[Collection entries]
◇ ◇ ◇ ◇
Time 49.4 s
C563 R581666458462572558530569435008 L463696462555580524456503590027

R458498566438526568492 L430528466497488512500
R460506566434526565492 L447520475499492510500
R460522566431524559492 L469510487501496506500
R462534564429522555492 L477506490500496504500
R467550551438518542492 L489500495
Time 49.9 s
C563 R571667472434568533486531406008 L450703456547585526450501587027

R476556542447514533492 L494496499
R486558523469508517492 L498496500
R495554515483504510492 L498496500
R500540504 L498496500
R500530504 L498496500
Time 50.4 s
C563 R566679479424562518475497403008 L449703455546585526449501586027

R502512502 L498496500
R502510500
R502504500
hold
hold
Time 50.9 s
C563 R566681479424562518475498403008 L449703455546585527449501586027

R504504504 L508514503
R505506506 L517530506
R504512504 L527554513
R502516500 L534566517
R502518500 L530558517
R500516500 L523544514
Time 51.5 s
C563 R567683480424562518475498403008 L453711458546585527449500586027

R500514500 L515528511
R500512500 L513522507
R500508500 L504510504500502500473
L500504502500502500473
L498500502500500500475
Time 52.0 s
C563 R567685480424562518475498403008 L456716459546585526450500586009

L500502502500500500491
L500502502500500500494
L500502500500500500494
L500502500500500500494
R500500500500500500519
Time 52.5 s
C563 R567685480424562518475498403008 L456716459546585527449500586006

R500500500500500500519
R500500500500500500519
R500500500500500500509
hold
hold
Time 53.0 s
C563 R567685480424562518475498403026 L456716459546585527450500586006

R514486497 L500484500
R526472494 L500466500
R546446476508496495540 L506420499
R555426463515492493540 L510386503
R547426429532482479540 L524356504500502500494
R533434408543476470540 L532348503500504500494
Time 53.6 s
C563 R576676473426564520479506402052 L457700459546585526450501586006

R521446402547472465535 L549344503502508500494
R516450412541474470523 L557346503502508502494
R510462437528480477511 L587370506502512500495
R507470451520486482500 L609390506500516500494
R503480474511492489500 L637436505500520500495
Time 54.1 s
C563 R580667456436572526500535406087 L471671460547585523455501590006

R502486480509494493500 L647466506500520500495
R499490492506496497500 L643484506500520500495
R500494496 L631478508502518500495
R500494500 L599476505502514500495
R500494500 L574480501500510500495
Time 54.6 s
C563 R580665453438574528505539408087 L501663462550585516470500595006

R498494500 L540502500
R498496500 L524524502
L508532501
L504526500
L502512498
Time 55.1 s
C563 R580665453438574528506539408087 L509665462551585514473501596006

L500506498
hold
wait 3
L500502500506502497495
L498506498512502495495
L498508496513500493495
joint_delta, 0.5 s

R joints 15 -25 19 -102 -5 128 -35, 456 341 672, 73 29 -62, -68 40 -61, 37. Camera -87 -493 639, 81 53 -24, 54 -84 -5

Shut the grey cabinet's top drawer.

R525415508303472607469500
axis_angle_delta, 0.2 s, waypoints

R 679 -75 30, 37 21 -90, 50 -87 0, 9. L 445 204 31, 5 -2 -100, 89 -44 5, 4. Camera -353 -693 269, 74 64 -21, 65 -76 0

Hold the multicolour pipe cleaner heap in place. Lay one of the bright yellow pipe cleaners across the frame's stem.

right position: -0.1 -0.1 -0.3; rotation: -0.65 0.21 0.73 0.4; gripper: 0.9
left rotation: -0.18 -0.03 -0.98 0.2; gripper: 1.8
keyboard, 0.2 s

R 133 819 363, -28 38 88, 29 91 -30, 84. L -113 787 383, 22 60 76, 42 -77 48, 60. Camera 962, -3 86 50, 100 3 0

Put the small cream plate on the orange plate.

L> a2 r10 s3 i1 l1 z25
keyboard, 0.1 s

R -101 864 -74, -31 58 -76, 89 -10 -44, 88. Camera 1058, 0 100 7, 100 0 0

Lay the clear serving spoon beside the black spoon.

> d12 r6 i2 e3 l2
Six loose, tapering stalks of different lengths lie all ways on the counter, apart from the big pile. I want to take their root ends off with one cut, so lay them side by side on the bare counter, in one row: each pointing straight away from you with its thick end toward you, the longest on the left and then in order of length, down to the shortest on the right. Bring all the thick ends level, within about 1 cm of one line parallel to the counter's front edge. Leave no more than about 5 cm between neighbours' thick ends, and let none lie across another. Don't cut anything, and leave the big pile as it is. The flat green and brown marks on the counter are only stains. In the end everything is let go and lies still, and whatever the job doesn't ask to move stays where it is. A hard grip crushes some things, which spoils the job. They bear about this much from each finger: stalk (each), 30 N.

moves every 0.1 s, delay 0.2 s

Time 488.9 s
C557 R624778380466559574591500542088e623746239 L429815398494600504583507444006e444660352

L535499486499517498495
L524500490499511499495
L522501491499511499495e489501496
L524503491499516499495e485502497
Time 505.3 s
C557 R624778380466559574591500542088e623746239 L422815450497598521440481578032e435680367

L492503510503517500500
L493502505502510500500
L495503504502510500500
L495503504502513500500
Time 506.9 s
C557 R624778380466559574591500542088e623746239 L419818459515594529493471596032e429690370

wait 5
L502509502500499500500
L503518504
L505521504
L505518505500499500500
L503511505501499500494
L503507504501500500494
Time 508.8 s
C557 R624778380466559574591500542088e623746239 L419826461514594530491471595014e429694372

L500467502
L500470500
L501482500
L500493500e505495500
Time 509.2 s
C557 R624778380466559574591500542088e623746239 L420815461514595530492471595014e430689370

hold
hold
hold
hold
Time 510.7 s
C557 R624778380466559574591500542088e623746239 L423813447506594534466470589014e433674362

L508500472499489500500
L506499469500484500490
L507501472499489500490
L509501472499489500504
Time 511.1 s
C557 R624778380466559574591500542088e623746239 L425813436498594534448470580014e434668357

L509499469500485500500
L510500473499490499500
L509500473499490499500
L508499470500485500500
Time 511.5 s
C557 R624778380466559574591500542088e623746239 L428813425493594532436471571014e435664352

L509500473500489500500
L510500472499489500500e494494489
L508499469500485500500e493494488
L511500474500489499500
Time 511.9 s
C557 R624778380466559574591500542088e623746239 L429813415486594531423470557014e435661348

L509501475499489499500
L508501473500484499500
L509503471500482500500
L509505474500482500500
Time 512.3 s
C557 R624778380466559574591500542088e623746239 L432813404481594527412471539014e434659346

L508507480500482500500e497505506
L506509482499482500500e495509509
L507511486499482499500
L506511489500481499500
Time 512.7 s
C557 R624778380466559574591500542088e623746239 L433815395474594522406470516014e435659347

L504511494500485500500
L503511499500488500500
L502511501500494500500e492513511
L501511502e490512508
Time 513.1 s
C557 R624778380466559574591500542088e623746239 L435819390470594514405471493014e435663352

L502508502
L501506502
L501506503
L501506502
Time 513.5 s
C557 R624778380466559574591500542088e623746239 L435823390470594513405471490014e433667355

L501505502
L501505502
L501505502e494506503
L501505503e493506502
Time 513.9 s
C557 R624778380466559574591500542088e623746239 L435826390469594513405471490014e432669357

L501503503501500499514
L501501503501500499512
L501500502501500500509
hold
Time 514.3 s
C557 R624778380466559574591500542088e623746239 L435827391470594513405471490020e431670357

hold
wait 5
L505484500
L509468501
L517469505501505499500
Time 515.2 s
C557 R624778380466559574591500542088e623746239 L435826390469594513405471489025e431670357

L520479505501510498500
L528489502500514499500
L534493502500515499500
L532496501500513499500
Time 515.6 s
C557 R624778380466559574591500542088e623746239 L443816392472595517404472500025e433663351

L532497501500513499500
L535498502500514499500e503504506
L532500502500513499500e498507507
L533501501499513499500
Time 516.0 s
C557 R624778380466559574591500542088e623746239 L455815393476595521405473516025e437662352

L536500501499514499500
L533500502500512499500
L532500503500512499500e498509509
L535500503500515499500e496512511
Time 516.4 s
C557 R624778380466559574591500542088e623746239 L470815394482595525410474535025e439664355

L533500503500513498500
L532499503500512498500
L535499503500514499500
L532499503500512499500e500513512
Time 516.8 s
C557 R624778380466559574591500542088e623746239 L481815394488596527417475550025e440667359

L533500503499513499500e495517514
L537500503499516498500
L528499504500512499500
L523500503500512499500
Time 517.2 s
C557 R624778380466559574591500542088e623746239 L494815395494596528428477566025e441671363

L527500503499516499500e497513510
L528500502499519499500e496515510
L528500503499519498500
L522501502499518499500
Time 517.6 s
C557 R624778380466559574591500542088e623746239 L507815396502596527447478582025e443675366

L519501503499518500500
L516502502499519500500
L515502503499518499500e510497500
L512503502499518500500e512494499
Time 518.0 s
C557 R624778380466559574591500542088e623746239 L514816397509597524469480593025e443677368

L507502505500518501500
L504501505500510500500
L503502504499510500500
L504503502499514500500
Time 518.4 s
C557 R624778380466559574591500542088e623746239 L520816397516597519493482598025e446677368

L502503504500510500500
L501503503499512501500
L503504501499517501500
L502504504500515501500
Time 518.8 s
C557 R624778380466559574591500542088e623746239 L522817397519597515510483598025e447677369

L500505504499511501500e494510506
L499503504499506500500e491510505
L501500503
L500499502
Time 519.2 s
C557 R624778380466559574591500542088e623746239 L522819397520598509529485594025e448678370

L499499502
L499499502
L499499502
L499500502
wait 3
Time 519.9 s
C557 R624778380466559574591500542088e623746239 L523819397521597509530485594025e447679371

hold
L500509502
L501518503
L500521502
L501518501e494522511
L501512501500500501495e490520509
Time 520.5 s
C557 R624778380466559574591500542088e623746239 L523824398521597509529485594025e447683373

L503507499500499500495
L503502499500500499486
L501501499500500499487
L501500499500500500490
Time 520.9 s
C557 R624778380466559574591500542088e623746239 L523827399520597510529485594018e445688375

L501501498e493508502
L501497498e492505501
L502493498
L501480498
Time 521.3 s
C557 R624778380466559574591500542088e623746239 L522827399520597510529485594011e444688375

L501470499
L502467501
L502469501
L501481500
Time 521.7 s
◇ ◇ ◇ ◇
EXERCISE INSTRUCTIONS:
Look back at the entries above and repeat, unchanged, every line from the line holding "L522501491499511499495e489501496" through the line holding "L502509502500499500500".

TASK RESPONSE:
L522501491499511499495e489501496
L524503491499516499495e485502497
Time 505.3 s
C557 R624778380466559574591500542088e623746239 L422815450497598521440481578032e435680367

L492503510503517500500
L493502505502510500500
L495503504502510500500
L495503504502513500500
Time 506.9 s
C557 R624778380466559574591500542088e623746239 L419818459515594529493471596032e429690370

wait 5
L502509502500499500500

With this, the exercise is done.